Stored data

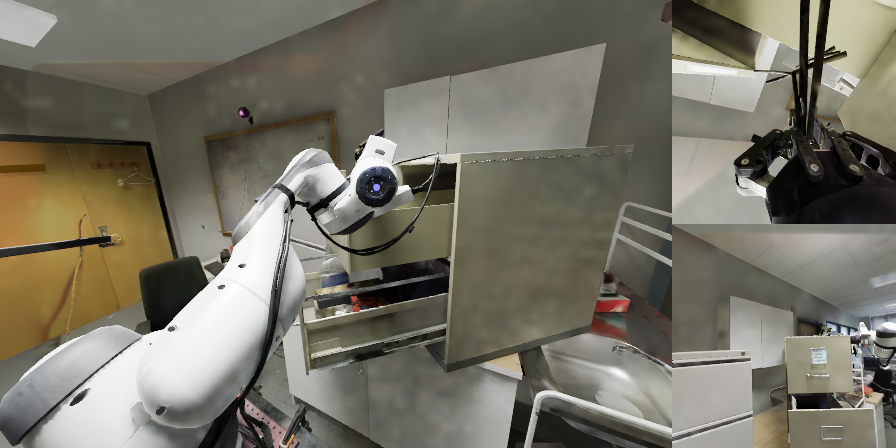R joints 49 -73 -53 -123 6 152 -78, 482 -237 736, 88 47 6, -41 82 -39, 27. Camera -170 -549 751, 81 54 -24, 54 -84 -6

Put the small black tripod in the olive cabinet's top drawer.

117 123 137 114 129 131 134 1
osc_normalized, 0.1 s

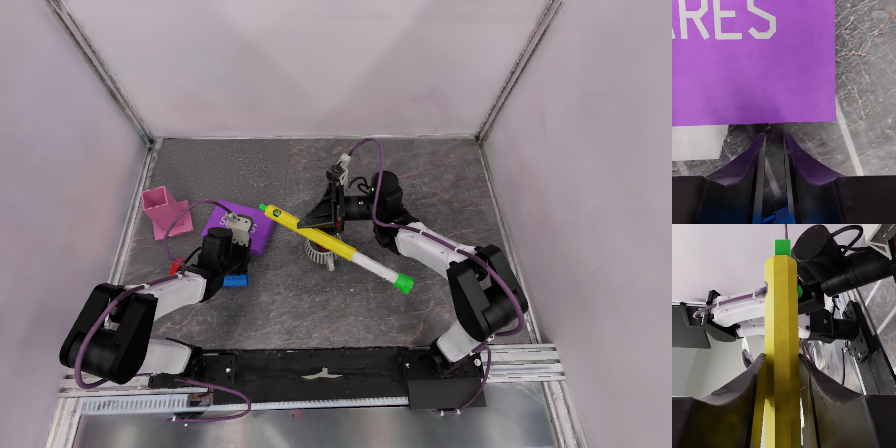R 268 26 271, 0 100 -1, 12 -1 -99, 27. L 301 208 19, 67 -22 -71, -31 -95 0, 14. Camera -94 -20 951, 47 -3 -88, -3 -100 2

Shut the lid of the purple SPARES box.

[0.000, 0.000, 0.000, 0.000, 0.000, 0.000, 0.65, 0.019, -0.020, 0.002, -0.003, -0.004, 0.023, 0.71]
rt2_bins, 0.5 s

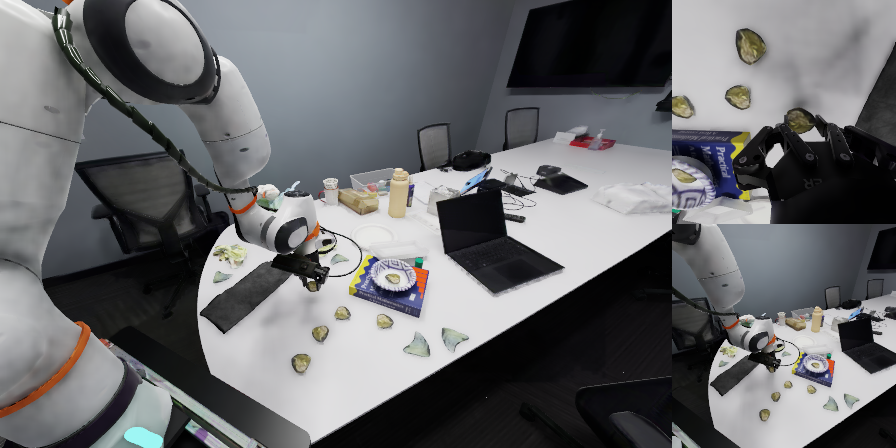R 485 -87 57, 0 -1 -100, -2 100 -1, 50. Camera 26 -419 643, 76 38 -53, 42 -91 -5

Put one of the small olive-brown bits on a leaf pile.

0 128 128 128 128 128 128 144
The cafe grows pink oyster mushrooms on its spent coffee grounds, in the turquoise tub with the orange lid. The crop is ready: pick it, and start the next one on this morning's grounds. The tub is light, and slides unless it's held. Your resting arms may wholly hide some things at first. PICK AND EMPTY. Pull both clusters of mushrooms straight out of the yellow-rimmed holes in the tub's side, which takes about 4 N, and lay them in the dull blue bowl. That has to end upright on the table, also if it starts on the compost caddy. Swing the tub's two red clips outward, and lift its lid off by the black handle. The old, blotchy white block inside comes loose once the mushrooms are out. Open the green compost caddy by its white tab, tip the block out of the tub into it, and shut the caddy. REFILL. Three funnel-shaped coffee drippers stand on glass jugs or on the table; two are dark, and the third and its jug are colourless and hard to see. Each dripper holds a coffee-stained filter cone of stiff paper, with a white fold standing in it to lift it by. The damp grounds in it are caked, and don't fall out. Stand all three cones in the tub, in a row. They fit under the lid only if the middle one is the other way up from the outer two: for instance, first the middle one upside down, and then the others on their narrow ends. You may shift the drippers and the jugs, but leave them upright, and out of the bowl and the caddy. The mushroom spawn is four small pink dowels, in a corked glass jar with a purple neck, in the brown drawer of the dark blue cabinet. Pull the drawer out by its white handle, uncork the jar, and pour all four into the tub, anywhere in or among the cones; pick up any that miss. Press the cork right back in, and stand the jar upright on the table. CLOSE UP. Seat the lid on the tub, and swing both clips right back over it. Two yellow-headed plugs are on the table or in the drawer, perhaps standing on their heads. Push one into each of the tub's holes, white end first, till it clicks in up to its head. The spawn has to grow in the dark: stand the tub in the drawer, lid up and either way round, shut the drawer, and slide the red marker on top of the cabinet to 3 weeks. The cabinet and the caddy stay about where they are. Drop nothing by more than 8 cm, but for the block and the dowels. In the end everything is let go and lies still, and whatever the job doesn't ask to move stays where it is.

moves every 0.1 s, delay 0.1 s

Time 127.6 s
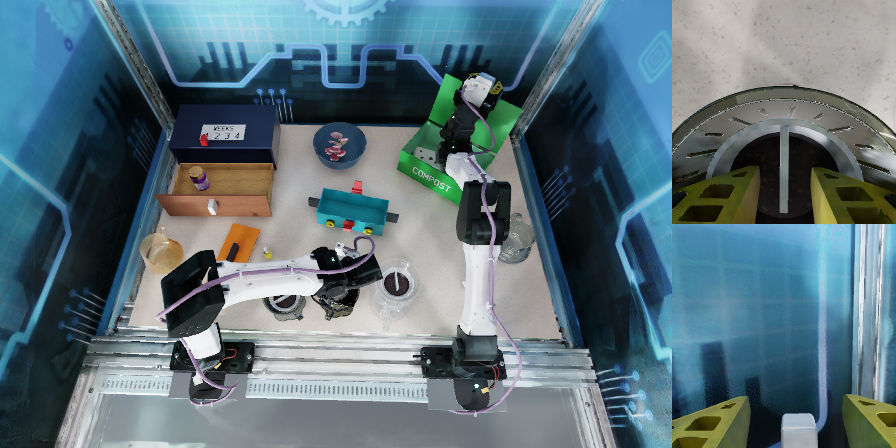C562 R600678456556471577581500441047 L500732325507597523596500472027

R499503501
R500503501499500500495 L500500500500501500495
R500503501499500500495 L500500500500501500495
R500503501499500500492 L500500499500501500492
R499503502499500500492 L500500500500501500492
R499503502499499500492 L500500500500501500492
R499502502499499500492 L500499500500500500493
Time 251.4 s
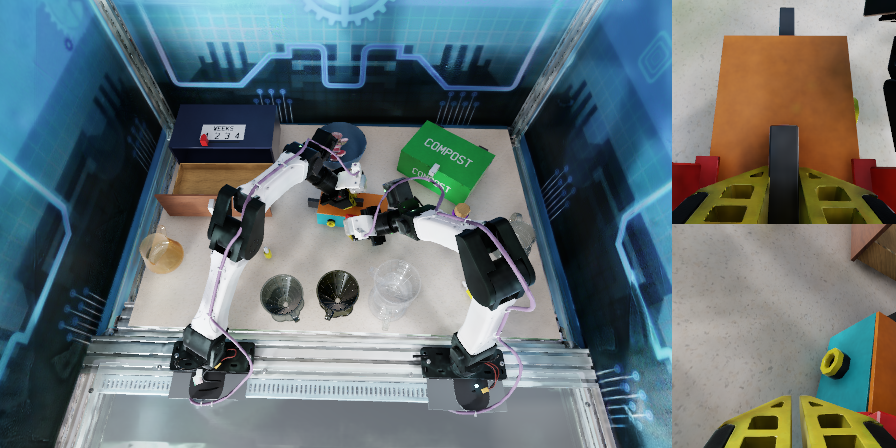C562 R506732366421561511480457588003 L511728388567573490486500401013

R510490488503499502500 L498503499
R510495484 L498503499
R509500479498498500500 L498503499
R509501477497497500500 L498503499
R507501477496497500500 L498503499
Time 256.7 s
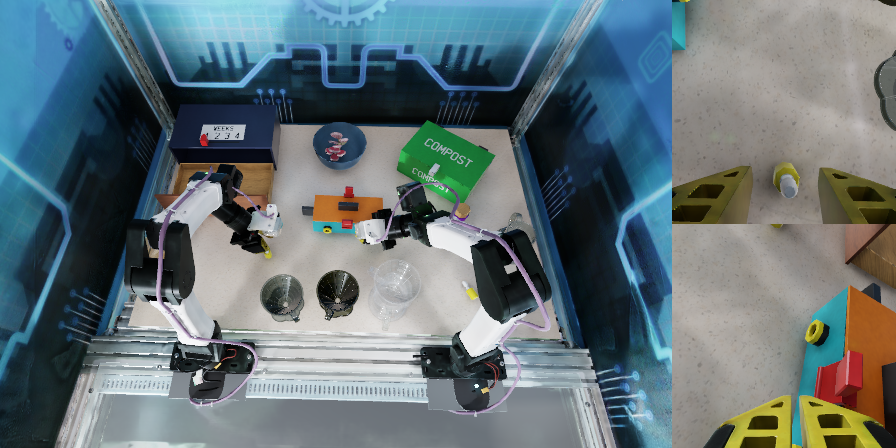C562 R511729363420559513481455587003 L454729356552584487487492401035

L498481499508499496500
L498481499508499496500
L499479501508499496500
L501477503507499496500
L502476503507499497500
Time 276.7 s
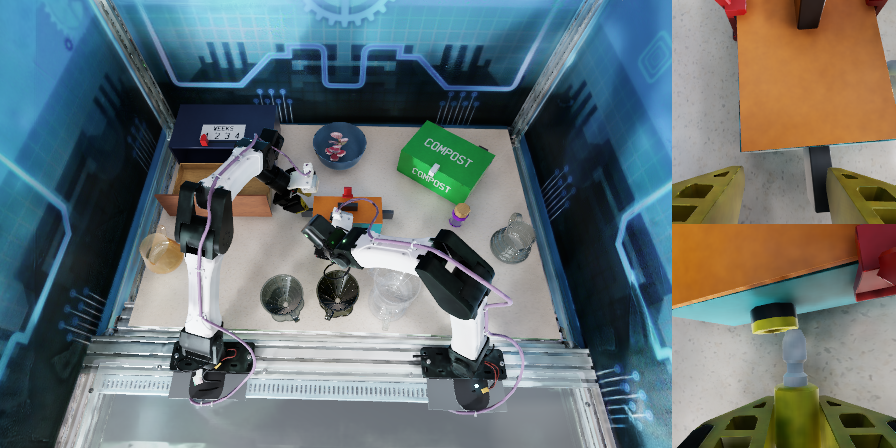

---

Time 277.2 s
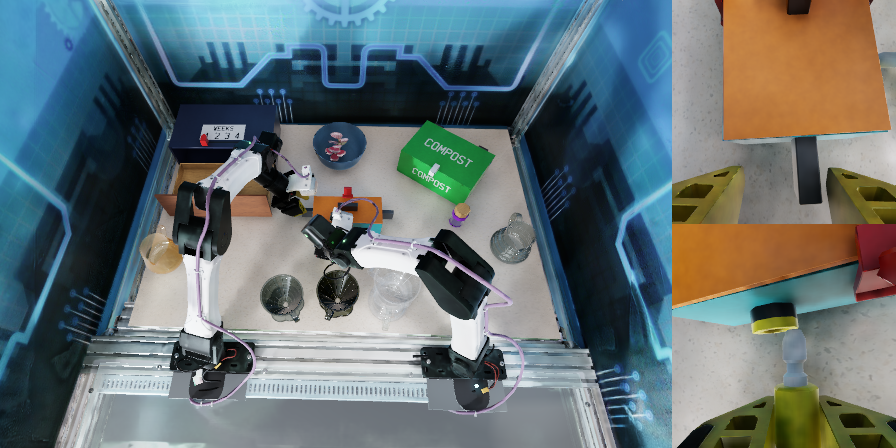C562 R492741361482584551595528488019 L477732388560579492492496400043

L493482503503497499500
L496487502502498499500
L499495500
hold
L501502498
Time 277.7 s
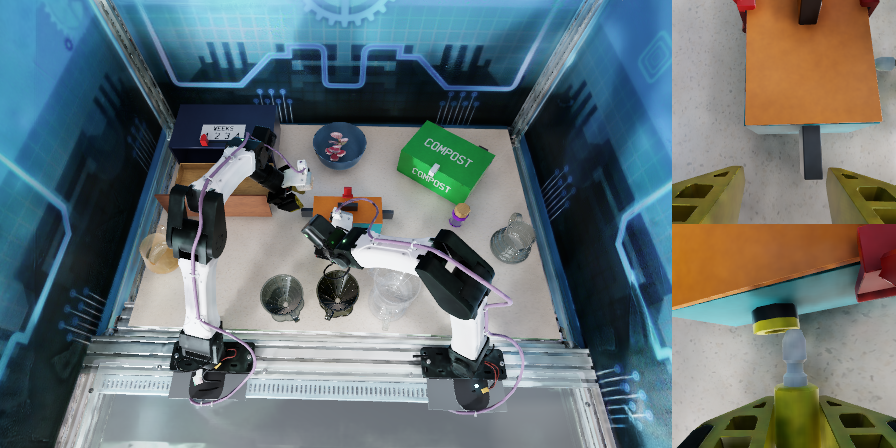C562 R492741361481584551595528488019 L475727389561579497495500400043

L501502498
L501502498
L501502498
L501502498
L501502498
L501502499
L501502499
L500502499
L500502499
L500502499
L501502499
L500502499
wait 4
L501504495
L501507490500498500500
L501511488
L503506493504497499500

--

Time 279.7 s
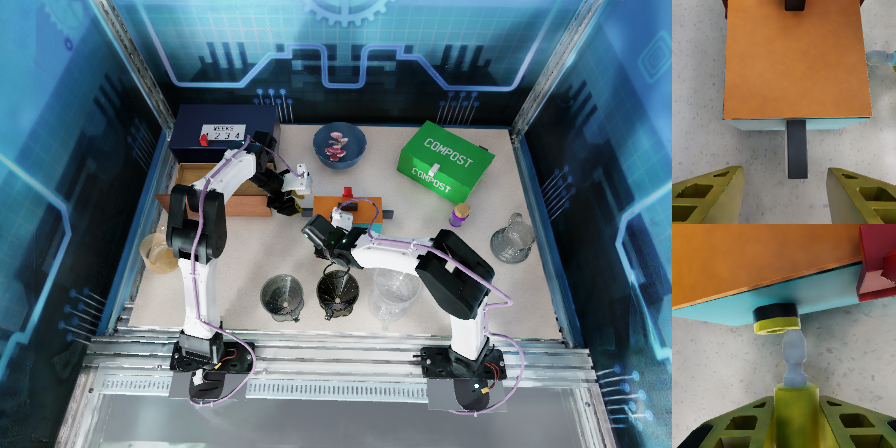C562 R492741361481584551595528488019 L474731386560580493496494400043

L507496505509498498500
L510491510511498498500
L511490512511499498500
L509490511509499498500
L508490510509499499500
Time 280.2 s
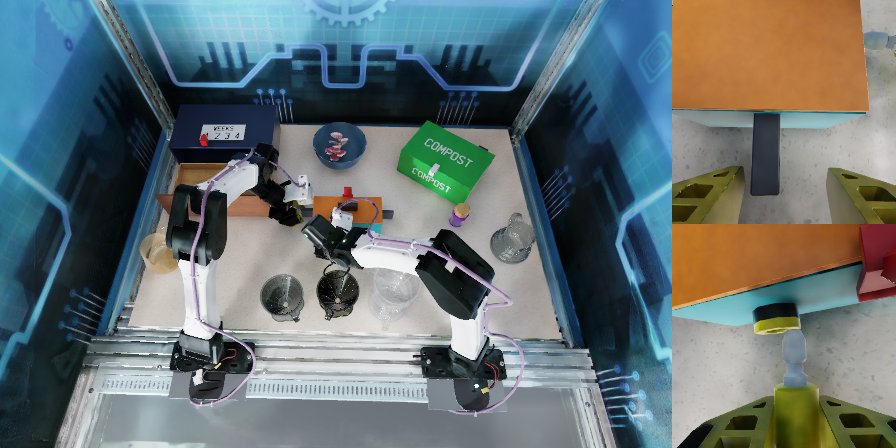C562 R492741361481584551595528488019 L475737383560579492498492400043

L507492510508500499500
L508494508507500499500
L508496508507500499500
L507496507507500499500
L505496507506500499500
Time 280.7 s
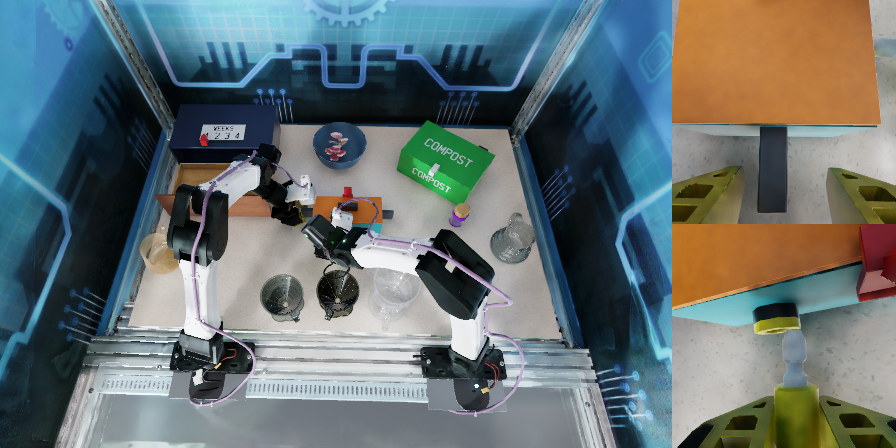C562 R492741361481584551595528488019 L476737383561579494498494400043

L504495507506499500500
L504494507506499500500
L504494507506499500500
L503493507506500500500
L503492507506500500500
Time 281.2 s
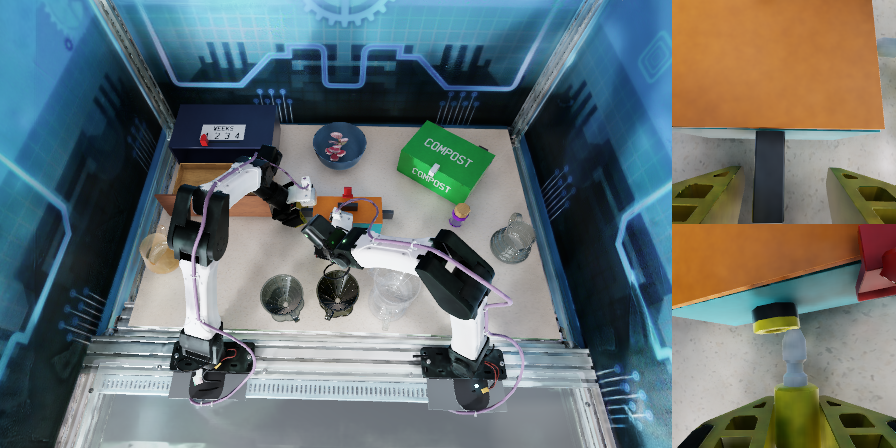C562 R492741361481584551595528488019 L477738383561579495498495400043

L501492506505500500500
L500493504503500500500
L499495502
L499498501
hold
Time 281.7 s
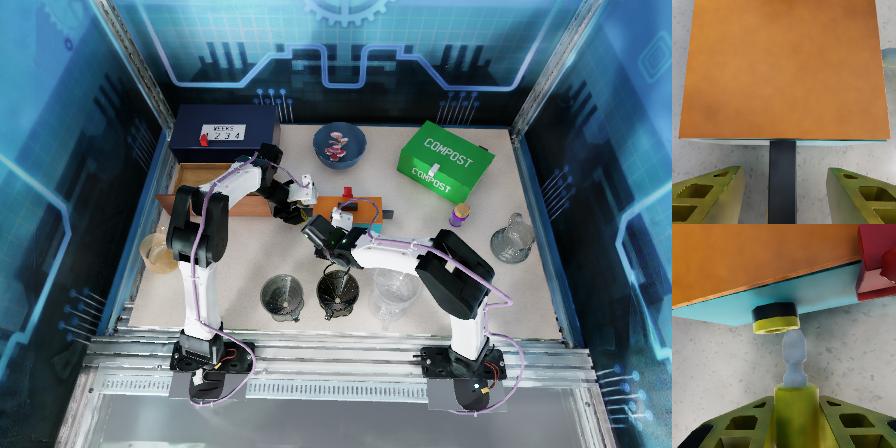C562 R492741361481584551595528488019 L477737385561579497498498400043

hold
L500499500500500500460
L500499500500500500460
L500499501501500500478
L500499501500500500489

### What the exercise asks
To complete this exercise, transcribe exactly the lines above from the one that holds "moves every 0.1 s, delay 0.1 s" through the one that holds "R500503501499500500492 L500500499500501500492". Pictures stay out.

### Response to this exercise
moves every 0.1 s, delay 0.1 s

Time 127.6 s
C562 R600678456556471577581500441047 L500732325507597523596500472027

R499503501
R500503501499500500495 L500500500500501500495
R500503501499500500495 L500500500500501500495
R500503501499500500492 L500500499500501500492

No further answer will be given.